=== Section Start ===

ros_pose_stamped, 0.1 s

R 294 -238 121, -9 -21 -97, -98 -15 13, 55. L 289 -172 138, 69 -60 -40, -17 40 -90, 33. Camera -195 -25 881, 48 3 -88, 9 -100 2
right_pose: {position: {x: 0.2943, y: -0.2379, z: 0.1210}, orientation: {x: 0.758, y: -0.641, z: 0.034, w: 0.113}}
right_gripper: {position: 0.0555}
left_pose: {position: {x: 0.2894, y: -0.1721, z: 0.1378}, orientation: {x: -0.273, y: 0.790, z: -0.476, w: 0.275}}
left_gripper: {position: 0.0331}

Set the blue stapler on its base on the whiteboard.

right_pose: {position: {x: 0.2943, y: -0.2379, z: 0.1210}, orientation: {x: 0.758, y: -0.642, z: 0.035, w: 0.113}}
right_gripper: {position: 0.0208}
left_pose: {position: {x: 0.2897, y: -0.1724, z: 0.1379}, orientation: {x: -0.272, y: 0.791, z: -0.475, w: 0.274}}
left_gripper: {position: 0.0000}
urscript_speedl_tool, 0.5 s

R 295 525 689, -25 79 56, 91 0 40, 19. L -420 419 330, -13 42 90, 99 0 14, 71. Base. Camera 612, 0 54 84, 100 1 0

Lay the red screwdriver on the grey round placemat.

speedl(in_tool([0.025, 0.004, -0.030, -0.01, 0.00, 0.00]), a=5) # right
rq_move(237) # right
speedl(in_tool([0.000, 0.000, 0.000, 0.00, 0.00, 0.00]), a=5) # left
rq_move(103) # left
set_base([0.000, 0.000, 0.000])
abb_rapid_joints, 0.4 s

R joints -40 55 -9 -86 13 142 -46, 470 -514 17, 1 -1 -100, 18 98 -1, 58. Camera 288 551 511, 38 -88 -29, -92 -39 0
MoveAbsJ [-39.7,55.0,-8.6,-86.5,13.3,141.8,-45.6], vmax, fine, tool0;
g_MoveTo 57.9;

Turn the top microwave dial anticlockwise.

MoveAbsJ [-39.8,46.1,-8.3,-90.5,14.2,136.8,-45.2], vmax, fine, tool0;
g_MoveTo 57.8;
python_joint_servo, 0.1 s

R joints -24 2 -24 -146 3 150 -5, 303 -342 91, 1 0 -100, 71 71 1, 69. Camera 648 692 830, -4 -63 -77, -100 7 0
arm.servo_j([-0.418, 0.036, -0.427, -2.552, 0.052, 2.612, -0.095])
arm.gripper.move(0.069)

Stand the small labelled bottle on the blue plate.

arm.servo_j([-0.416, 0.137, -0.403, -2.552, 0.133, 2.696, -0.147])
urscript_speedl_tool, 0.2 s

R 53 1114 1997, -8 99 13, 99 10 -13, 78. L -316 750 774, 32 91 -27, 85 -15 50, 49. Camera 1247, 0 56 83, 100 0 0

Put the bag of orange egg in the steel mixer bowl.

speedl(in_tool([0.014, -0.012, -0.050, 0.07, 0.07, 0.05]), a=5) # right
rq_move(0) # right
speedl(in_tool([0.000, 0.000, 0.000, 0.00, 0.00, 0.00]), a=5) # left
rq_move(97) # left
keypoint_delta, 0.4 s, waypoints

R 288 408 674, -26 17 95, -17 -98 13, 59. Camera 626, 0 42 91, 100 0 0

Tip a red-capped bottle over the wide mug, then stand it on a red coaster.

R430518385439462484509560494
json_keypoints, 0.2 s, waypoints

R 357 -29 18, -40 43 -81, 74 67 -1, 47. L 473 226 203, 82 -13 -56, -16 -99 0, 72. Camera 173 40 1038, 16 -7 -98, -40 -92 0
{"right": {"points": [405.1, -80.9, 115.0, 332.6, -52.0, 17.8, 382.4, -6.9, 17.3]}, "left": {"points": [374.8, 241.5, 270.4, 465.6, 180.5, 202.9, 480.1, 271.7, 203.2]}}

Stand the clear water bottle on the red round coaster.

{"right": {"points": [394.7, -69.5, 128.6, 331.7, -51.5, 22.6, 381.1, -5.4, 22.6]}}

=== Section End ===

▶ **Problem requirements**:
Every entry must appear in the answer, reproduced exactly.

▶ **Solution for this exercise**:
ros_pose_stamped, 0.1 s

R 294 -238 121, -9 -21 -97, -98 -15 13, 55. L 289 -172 138, 69 -60 -40, -17 40 -90, 33. Camera -195 -25 881, 48 3 -88, 9 -100 2
right_pose: {position: {x: 0.2943, y: -0.2379, z: 0.1210}, orientation: {x: 0.758, y: -0.641, z: 0.034, w: 0.113}}
right_gripper: {position: 0.0555}
left_pose: {position: {x: 0.2894, y: -0.1721, z: 0.1378}, orientation: {x: -0.273, y: 0.790, z: -0.476, w: 0.275}}
left_gripper: {position: 0.0331}

Set the blue stapler on its base on the whiteboard.

right_pose: {position: {x: 0.2943, y: -0.2379, z: 0.1210}, orientation: {x: 0.758, y: -0.642, z: 0.035, w: 0.113}}
right_gripper: {position: 0.0208}
left_pose: {position: {x: 0.2897, y: -0.1724, z: 0.1379}, orientation: {x: -0.272, y: 0.791, z: -0.475, w: 0.274}}
left_gripper: {position: 0.0000}
urscript_speedl_tool, 0.5 s

R 295 525 689, -25 79 56, 91 0 40, 19. L -420 419 330, -13 42 90, 99 0 14, 71. Base. Camera 612, 0 54 84, 100 1 0

Lay the red screwdriver on the grey round placemat.

speedl(in_tool([0.025, 0.004, -0.030, -0.01, 0.00, 0.00]), a=5) # right
rq_move(237) # right
speedl(in_tool([0.000, 0.000, 0.000, 0.00, 0.00, 0.00]), a=5) # left
rq_move(103) # left
set_base([0.000, 0.000, 0.000])
abb_rapid_joints, 0.4 s

R joints -40 55 -9 -86 13 142 -46, 470 -514 17, 1 -1 -100, 18 98 -1, 58. Camera 288 551 511, 38 -88 -29, -92 -39 0
MoveAbsJ [-39.7,55.0,-8.6,-86.5,13.3,141.8,-45.6], vmax, fine, tool0;
g_MoveTo 57.9;

Turn the top microwave dial anticlockwise.

MoveAbsJ [-39.8,46.1,-8.3,-90.5,14.2,136.8,-45.2], vmax, fine, tool0;
g_MoveTo 57.8;
python_joint_servo, 0.1 s

R joints -24 2 -24 -146 3 150 -5, 303 -342 91, 1 0 -100, 71 71 1, 69. Camera 648 692 830, -4 -63 -77, -100 7 0
arm.servo_j([-0.418, 0.036, -0.427, -2.552, 0.052, 2.612, -0.095])
arm.gripper.move(0.069)

Stand the small labelled bottle on the blue plate.

arm.servo_j([-0.416, 0.137, -0.403, -2.552, 0.133, 2.696, -0.147])
urscript_speedl_tool, 0.2 s

R 53 1114 1997, -8 99 13, 99 10 -13, 78. L -316 750 774, 32 91 -27, 85 -15 50, 49. Camera 1247, 0 56 83, 100 0 0

Put the bag of orange egg in the steel mixer bowl.

speedl(in_tool([0.014, -0.012, -0.050, 0.07, 0.07, 0.05]), a=5) # right
rq_move(0) # right
speedl(in_tool([0.000, 0.000, 0.000, 0.00, 0.00, 0.00]), a=5) # left
rq_move(97) # left
keypoint_delta, 0.4 s, waypoints

R 288 408 674, -26 17 95, -17 -98 13, 59. Camera 626, 0 42 91, 100 0 0

Tip a red-capped bottle over the wide mug, then stand it on a red coaster.

R430518385439462484509560494
json_keypoints, 0.2 s, waypoints

R 357 -29 18, -40 43 -81, 74 67 -1, 47. L 473 226 203, 82 -13 -56, -16 -99 0, 72. Camera 173 40 1038, 16 -7 -98, -40 -92 0
{"right": {"points": [405.1, -80.9, 115.0, 332.6, -52.0, 17.8, 382.4, -6.9, 17.3]}, "left": {"points": [374.8, 241.5, 270.4, 465.6, 180.5, 202.9, 480.1, 271.7, 203.2]}}

Stand the clear water bottle on the red round coaster.

{"right": {"points": [394.7, -69.5, 128.6, 331.7, -51.5, 22.6, 381.1, -5.4, 22.6]}}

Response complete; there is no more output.